In order to solve the technical problem, the technical scheme adopted by the application is as follows: a gas-responsive Pickering emulsifier has gas-responsive properties and is formed by Graphene Oxide (GO) modified by tertiary amine.

The tertiary amine modified graphene oxide is prepared by an improved Hummers method; this is due to the use of NaNO by the conventional Hummers method₃As one of the oxidizing agents, toxic gas is generated. In view of this, the present application improves the method, and prepares GO with abundant functional groups and more easily controllable surface chemistry through a more green means.

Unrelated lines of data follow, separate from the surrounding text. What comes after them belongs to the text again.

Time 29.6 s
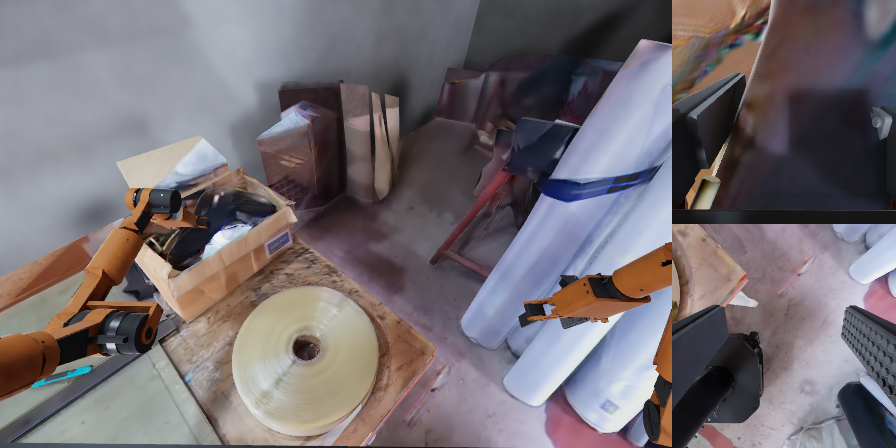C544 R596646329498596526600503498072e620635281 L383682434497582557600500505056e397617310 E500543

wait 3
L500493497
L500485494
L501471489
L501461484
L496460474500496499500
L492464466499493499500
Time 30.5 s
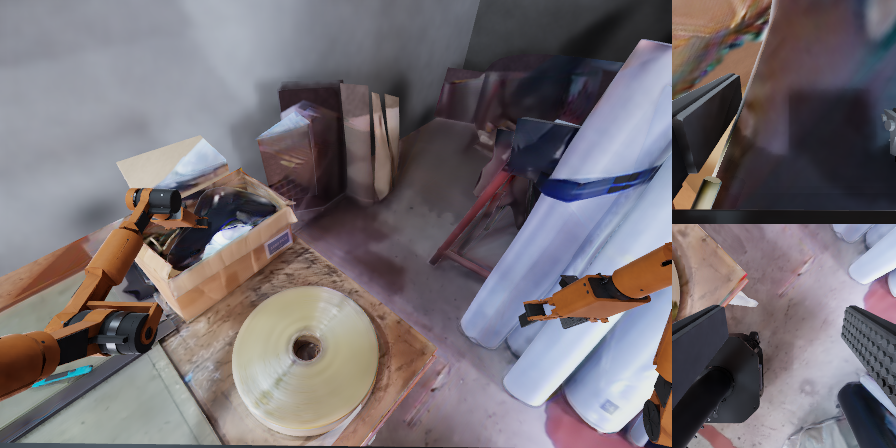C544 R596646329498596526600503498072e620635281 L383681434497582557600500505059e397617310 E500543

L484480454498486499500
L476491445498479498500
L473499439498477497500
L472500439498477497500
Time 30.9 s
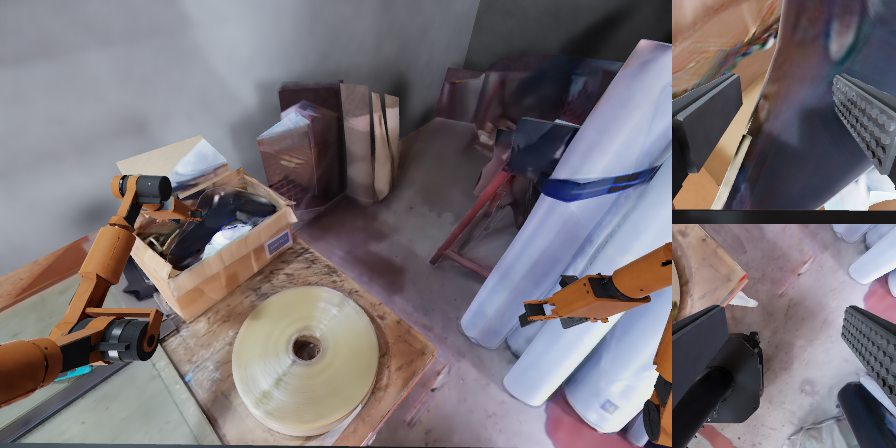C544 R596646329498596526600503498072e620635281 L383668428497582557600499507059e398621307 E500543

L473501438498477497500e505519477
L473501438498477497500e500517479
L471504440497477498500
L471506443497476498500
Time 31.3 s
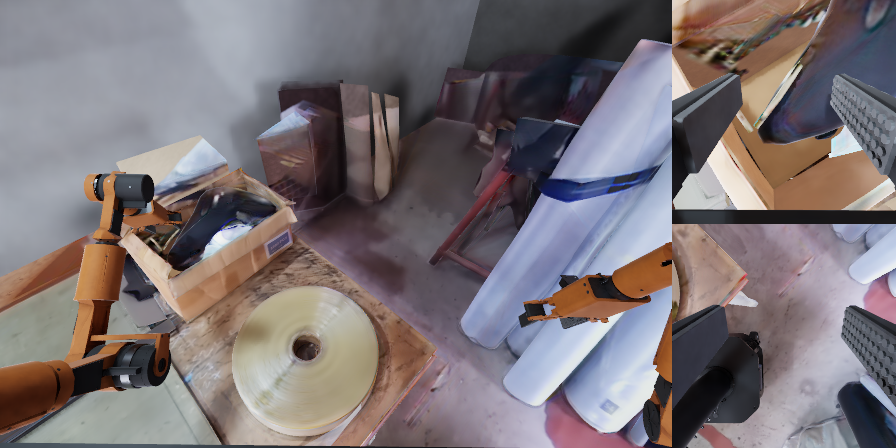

More specifically, the specific process for preparing GO by the improved Hummers method is as follows: mixing graphite powder with H₃PO₄Is added to the concentrated H₂SO₄In the preparation method, the graphite powder and H are placed in an ice-water bath and stirred until the graphite powder and H are mixed₃PO₄After fully dissolving, pre-ground KMnO₄Adding the powder into the system at a constant speed; and then transferring the reaction solution into a water bath, slowly adding deionized water into the water bath, continuously stirring, transferring the solution into a hot water bath, stirring again, adding deionized water and frozen hydrogen peroxide into a system after the reaction is finished to remove incompletely reacted KMnO4 to obtain a GO solution, standing and centrifuging the product to obtain a neutral GO dispersion liquid, and freeze-drying the dispersion liquid for later use.

Preferably, the preparation process of the emulsifier formed by the tertiary amine modified Graphene Oxide (GO) is as follows: the preparation process comprises the following steps: dispersing graphene oxide in a NaOH solution, adding a tertiary amine compound modifier into the NaOH solution to modify GO, and treating for 2-4h at 65-75 ℃; and centrifuging, freezing and drying the treated sample in vacuum to obtain the gas response type Pickering emulsifier.

Further, the mass ratio of GO to NaOH is 1: 10-11; the mass ratio of the tertiary amine compound to the graphite oxide is (0.2-0.5): 1.

preferably, the tertiary amine compound modifier described herein is one of N, N-dimethylethylenediamine, N-diethylethylenediamine, 3-dimethylaminopropylamine, 3-diethylaminopropylamine, 4-dimethylaminobutylamine, and 4-diethylaminobutylamine.

The application also provides a preparation method of the gas response type Pickering emulsion, which comprises the following steps: adding the prepared gas response type Pickering emulsifier into a system composed of an inorganic alkaline solution water phase and an oil phase and having different oil-water ratios, and emulsifying for 1-3 min by using a high-speed shearing machine through ultrasound to obtain the Pickering emulsion.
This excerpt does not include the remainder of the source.